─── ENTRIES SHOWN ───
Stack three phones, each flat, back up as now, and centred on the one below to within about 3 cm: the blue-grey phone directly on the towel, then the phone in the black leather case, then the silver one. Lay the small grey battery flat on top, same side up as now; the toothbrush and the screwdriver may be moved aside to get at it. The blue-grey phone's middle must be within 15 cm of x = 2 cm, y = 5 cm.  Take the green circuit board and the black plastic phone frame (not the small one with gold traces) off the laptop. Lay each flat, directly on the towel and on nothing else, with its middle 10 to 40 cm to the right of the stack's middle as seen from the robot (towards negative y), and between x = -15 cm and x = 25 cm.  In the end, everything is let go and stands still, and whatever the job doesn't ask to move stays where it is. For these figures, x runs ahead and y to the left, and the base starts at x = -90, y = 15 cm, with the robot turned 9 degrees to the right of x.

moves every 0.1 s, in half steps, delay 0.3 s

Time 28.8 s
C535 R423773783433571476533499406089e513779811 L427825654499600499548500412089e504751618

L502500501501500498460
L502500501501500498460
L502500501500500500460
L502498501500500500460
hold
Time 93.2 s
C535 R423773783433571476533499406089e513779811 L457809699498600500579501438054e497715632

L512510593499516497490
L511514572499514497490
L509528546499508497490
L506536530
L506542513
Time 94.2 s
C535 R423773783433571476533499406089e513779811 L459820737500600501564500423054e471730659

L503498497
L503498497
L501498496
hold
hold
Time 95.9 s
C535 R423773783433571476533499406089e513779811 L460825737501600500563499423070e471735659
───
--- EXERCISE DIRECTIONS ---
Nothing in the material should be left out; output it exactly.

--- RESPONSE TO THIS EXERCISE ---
Stack three phones, each flat, back up as now, and centred on the one below to within about 3 cm: the blue-grey phone directly on the towel, then the phone in the black leather case, then the silver one. Lay the small grey battery flat on top, same side up as now; the toothbrush and the screwdriver may be moved aside to get at it. The blue-grey phone's middle must be within 15 cm of x = 2 cm, y = 5 cm.  Take the green circuit board and the black plastic phone frame (not the small one with gold traces) off the laptop. Lay each flat, directly on the towel and on nothing else, with its middle 10 to 40 cm to the right of the stack's middle as seen from the robot (towards negative y), and between x = -15 cm and x = 25 cm.  In the end, everything is let go and stands still, and whatever the job doesn't ask to move stays where it is. For these figures, x runs ahead and y to the left, and the base starts at x = -90, y = 15 cm, with the robot turned 9 degrees to the right of x.

moves every 0.1 s, in half steps, delay 0.3 s

Time 28.8 s
C535 R423773783433571476533499406089e513779811 L427825654499600499548500412089e504751618

L502500501501500498460
L502500501501500498460
L502500501500500500460
L502498501500500500460
hold
Time 93.2 s
C535 R423773783433571476533499406089e513779811 L457809699498600500579501438054e497715632

L512510593499516497490
L511514572499514497490
L509528546499508497490
L506536530
L506542513
Time 94.2 s
C535 R423773783433571476533499406089e513779811 L459820737500600501564500423054e471730659

L503498497
L503498497
L501498496
hold
hold
Time 95.9 s
C535 R423773783433571476533499406089e513779811 L460825737501600500563499423070e471735659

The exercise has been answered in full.